Architectural Excellence

Arctos & Bird strives for architectural excellence. We are also practical, which means we work to achieve this vision within the reality of history, time and resources.

Here are some of our successes.

Bison Courtyard

The rooflines rise and fall to match the rhythm of – and preserve sight of – surrounding peaks. The central courtyard gathers people the way a river gathers water.

Bison Courtyard was inspired in part by Holly Middleton, an artist who painted with Canada's famous Group of Seven. She believed buildings in Banff need a sense of adventure, because "people come to Banff National Park for adventure".

Bison Courtyard recreates, at a smaller scale, a sense of the Park's majesty: the awesome origami found in mountain faces. It also references the Town’s storied past, and connects it with the future. The Courtyard’s centerpiece, the Old Crag Cabin, is one of the Banff’s earliest buildings.

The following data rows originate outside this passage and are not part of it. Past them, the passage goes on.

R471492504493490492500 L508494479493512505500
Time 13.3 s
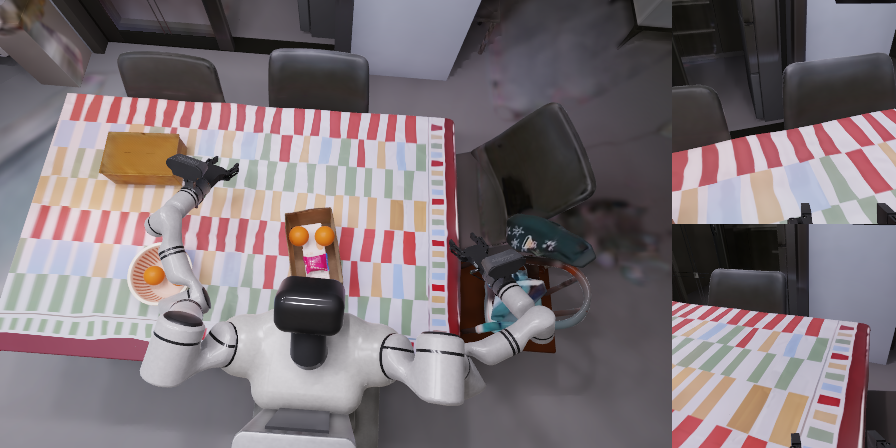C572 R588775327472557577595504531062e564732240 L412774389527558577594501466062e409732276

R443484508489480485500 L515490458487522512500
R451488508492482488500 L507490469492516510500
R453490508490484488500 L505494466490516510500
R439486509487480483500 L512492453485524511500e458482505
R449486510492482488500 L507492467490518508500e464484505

Award-Winning Architecture

In 2006, The American Institute of Architects recognized William McDonough + Partners design of Bison Courtyard with an “Honor Award for Design Excellence”.

In 2003, the Royal Architectural Institute of Canada (RAIC) recognized Zeidler Partnership’s Calgary office for excellence in contract documentation – the project’s working drawings and specifications.

The awards are significant, says Peter J. Poole, Arctos & Bird’s Principal, because they recognize that “green” architecture can also be great architecture.

Cave Avenue Homes

Nineteen homes, designed to meet or exceed LEED Silver standards, rise in tiers up a wooded mountain slope. The buildings flow with the terrain and fit the natural topography of the site.

Thanks to an underground parkade (complete with bike storage and a shared workshop) you see terraced open spaces, natural landscapes and sweeping peaks instead of parked cars.

Roof planes are tilted to capture maximum light; living spaces are lifted up and oriented towards maximum views. Small rooftop gardens, planted with indigenous species, are both practical and aesthetic.

Cave Avenue Homes showcase the best of modern architecture in the 21st century. They are fluid, open and bright.

The Juniper

This modernist building was designed by Calgary architect Jack Cawston in the early 1950s. It was redesigned in 2004 by Templar Architecture & Design, also of Calgary.

The long, low rise of the structure allows it to fit into, rather than dominate, the landscape. Expansive windows bring the outdoors in, while the building’s angled guestrooms create a jagged wall that mimics Banff’s jagged peaks.

Over time, different owners and managers added rustic Western elements and traditional European motifs: suits of armour and stained glass crests more suited to the Austrian Alps than the Canadian Rockies.

Arctos & Bird’s contemporary redesign of the building features a palette of materials native to Banff, such as Rundle stone and recycled fir. The Juniper has been carefully restored to reflect the building’s original intent: to make it an integral part of the surrounding environment.